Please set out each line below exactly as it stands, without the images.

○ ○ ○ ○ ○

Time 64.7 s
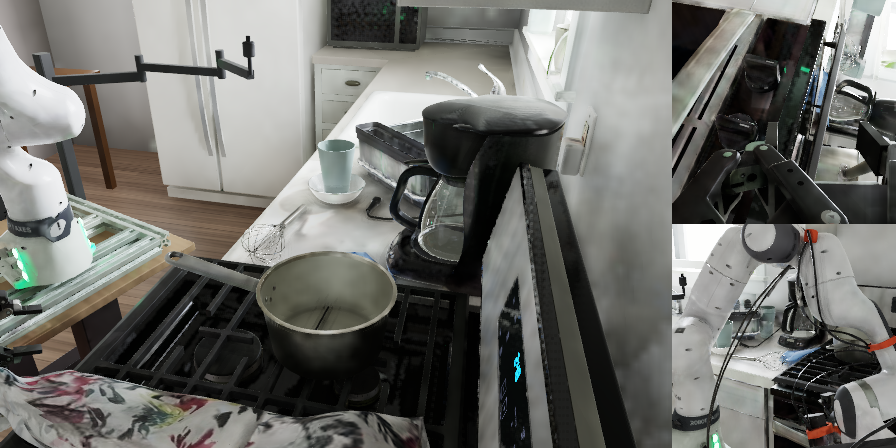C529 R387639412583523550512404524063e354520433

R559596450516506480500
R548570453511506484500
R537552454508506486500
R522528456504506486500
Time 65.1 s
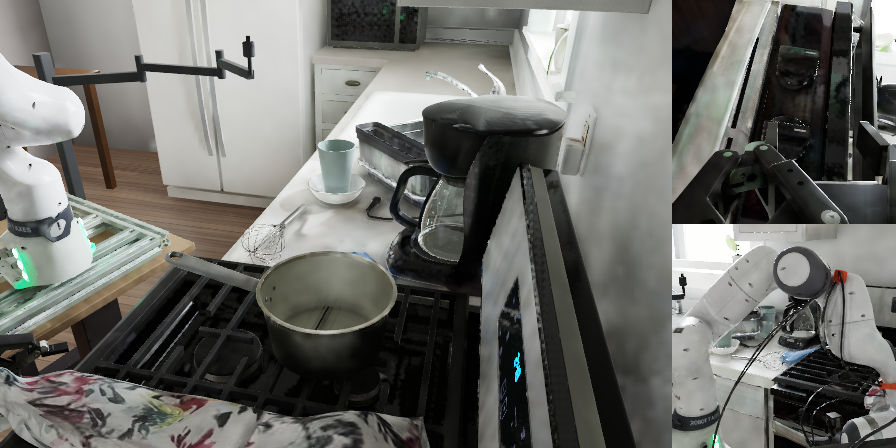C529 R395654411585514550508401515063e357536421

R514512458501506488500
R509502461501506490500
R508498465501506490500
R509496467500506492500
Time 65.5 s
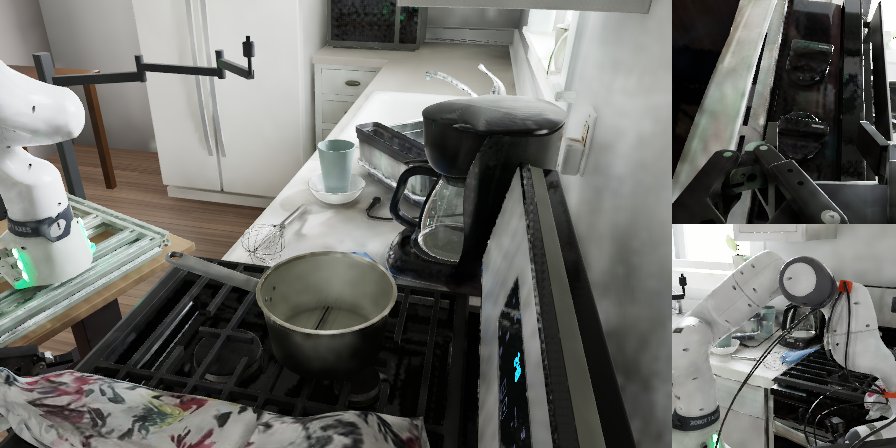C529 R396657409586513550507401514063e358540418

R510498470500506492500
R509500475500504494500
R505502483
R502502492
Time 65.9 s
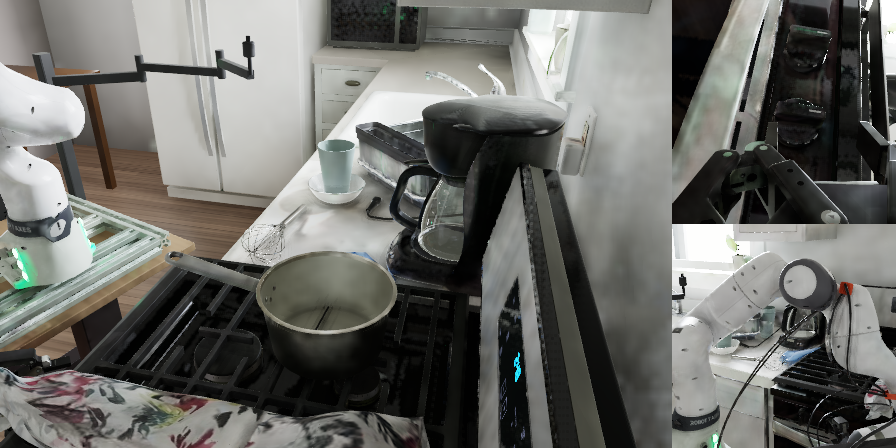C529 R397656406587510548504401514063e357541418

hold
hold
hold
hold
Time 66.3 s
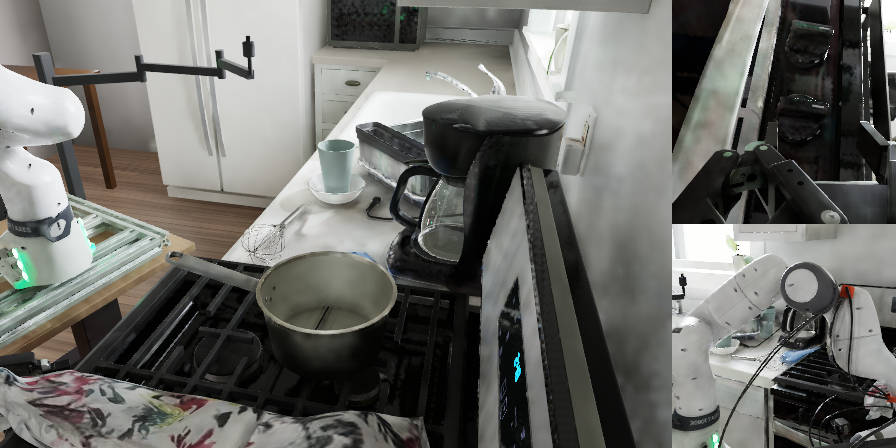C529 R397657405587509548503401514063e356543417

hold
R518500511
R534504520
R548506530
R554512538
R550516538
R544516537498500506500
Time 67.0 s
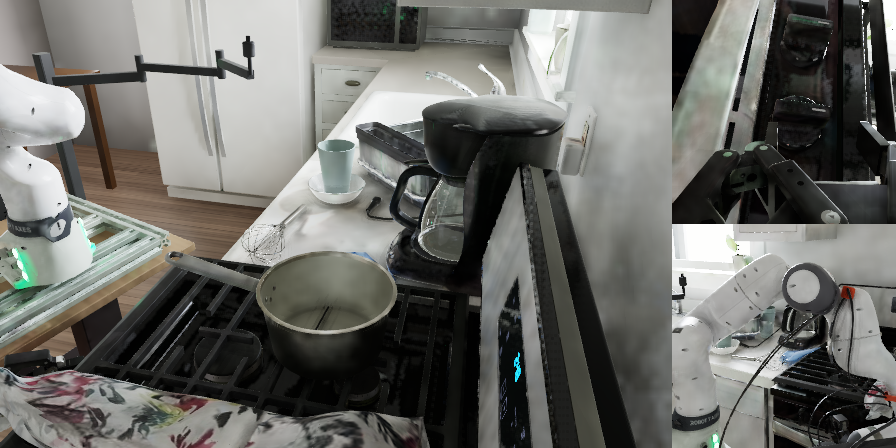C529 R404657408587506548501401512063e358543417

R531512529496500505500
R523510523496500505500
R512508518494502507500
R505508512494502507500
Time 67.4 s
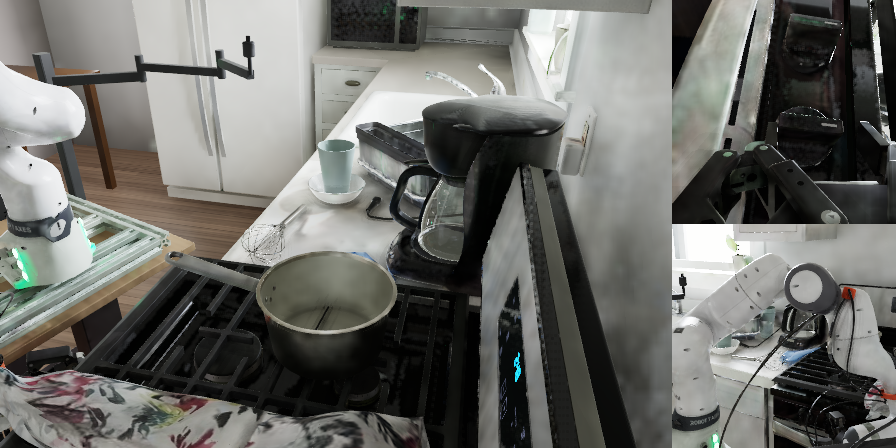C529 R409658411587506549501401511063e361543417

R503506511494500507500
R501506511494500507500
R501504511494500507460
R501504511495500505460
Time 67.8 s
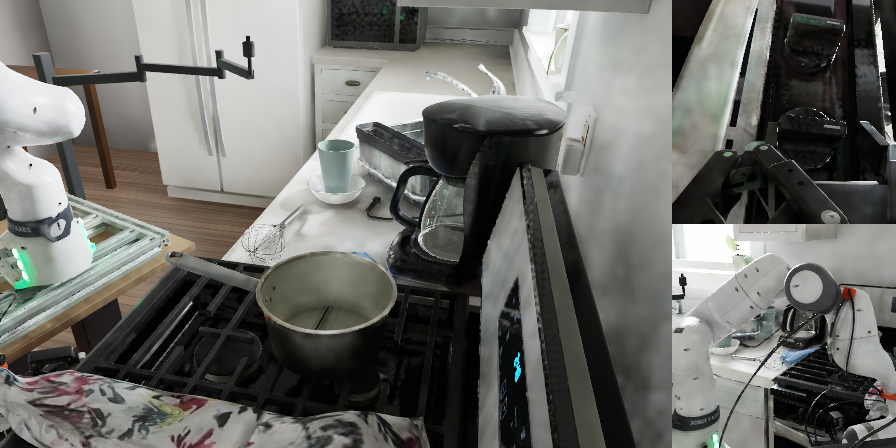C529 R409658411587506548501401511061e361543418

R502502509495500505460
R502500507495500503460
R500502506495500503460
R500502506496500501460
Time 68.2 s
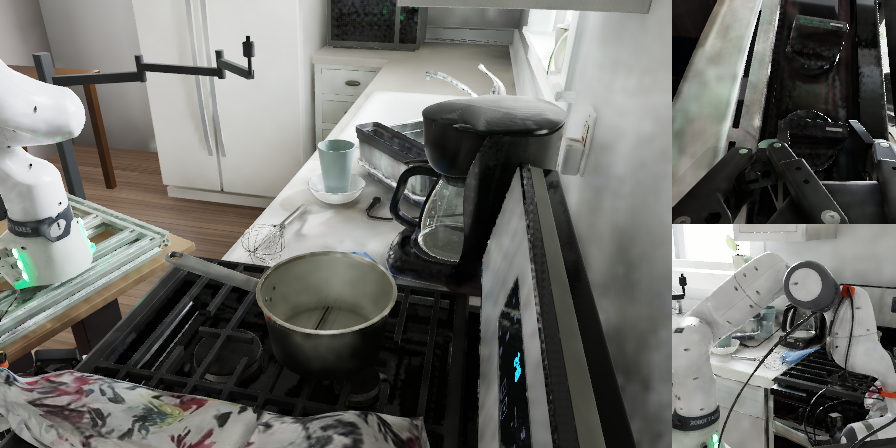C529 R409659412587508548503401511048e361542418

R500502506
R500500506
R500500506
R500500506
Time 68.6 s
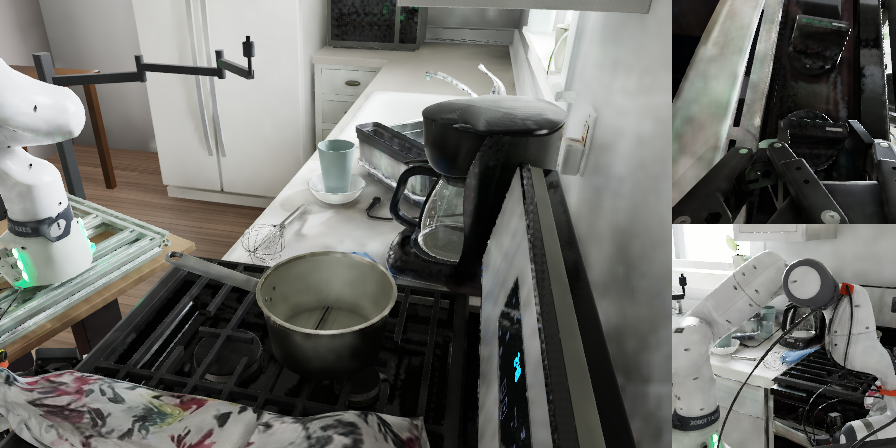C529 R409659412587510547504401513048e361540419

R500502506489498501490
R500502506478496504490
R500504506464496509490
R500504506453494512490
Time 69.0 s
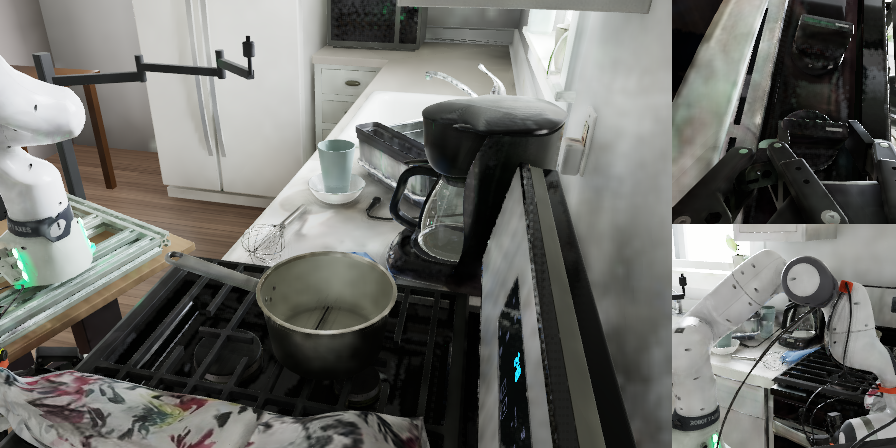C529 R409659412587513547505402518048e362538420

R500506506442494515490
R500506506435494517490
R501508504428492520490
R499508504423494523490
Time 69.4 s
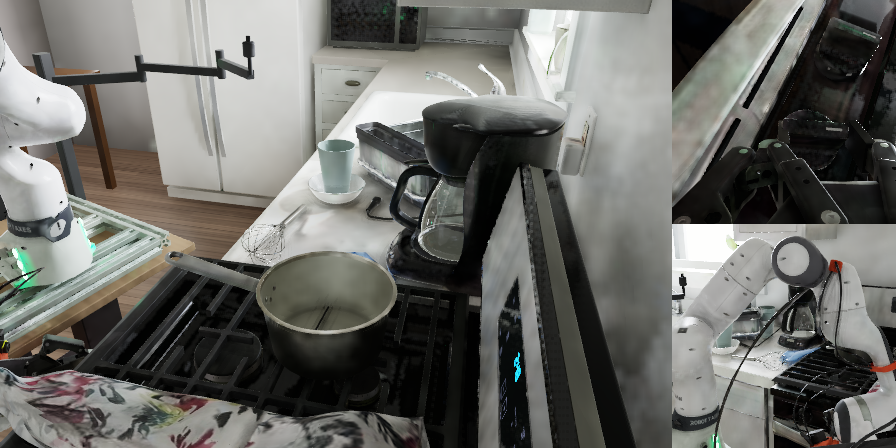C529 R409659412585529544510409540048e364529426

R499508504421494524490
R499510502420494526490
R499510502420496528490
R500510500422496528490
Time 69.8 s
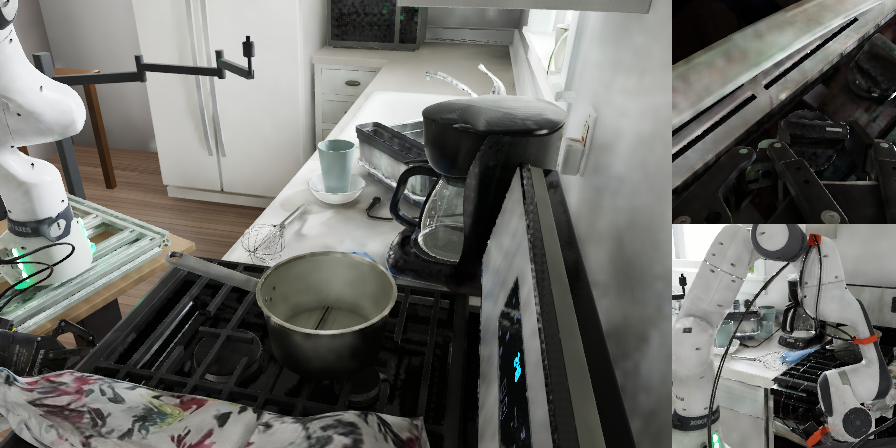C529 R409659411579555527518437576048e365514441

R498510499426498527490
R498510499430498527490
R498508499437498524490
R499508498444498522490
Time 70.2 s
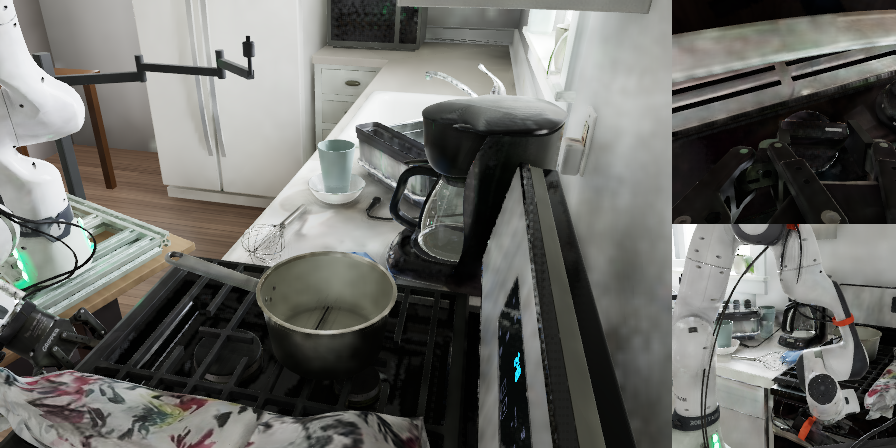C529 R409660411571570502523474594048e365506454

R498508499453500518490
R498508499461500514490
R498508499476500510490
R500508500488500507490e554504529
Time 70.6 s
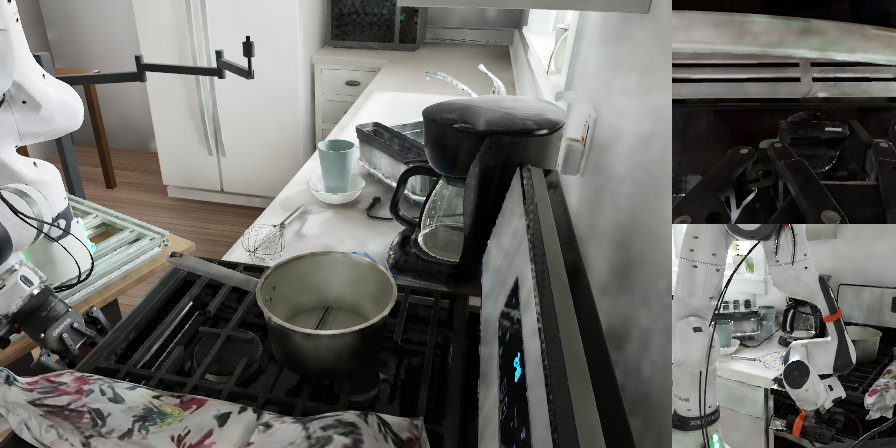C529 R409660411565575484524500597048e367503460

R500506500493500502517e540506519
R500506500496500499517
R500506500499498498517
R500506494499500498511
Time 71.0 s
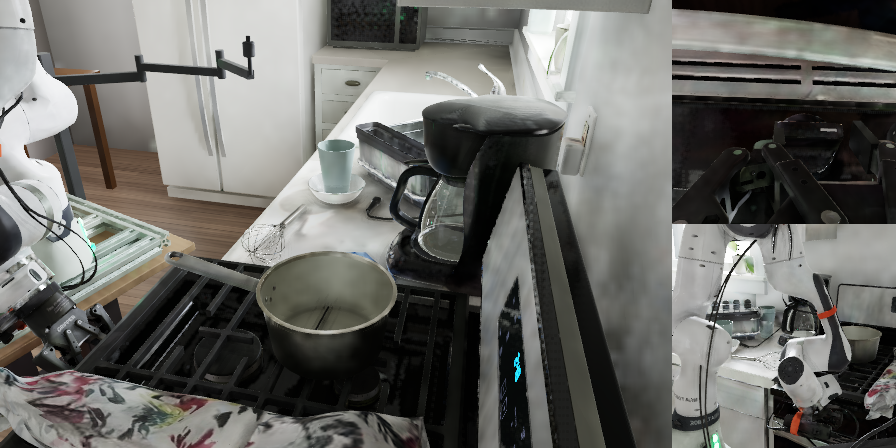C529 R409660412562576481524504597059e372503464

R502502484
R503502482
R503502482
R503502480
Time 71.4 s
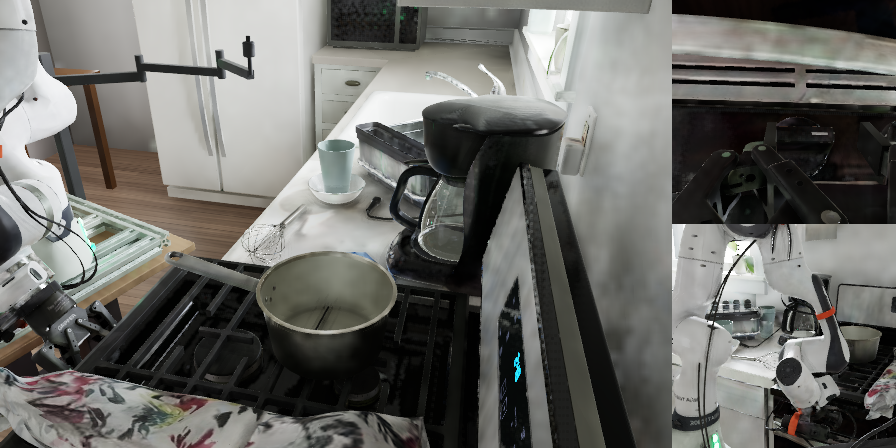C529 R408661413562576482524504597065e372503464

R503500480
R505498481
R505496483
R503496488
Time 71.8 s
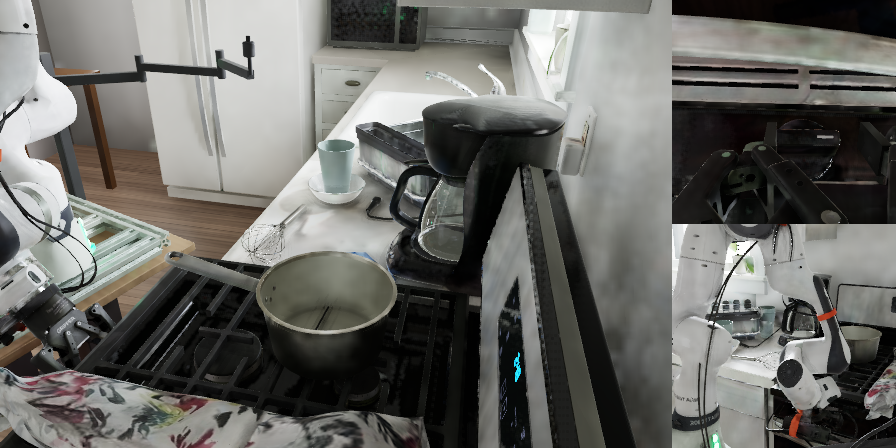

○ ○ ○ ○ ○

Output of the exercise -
Time 64.7 s
C529 R387639412583523550512404524063e354520433

R559596450516506480500
R548570453511506484500
R537552454508506486500
R522528456504506486500
Time 65.1 s
C529 R395654411585514550508401515063e357536421

R514512458501506488500
R509502461501506490500
R508498465501506490500
R509496467500506492500
Time 65.5 s
C529 R396657409586513550507401514063e358540418

R510498470500506492500
R509500475500504494500
R505502483
R502502492
Time 65.9 s
C529 R397656406587510548504401514063e357541418

hold
hold
hold
hold
Time 66.3 s
C529 R397657405587509548503401514063e356543417

hold
R518500511
R534504520
R548506530
R554512538
R550516538
R544516537498500506500
Time 67.0 s
C529 R404657408587506548501401512063e358543417

R531512529496500505500
R523510523496500505500
R512508518494502507500
R505508512494502507500
Time 67.4 s
C529 R409658411587506549501401511063e361543417

R503506511494500507500
R501506511494500507500
R501504511494500507460
R501504511495500505460
Time 67.8 s
C529 R409658411587506548501401511061e361543418

R502502509495500505460
R502500507495500503460
R500502506495500503460
R500502506496500501460
Time 68.2 s
C529 R409659412587508548503401511048e361542418

R500502506
R500500506
R500500506
R500500506
Time 68.6 s
C529 R409659412587510547504401513048e361540419

R500502506489498501490
R500502506478496504490
R500504506464496509490
R500504506453494512490
Time 69.0 s
C529 R409659412587513547505402518048e362538420

R500506506442494515490
R500506506435494517490
R501508504428492520490
R499508504423494523490
Time 69.4 s
C529 R409659412585529544510409540048e364529426

R499508504421494524490
R499510502420494526490
R499510502420496528490
R500510500422496528490
Time 69.8 s
C529 R409659411579555527518437576048e365514441

R498510499426498527490
R498510499430498527490
R498508499437498524490
R499508498444498522490
Time 70.2 s
C529 R409660411571570502523474594048e365506454

R498508499453500518490
R498508499461500514490
R498508499476500510490
R500508500488500507490e554504529
Time 70.6 s
C529 R409660411565575484524500597048e367503460

R500506500493500502517e540506519
R500506500496500499517
R500506500499498498517
R500506494499500498511
Time 71.0 s
C529 R409660412562576481524504597059e372503464

R502502484
R503502482
R503502482
R503502480
Time 71.4 s
C529 R408661413562576482524504597065e372503464

R503500480
R505498481
R505496483
R503496488
Time 71.8 s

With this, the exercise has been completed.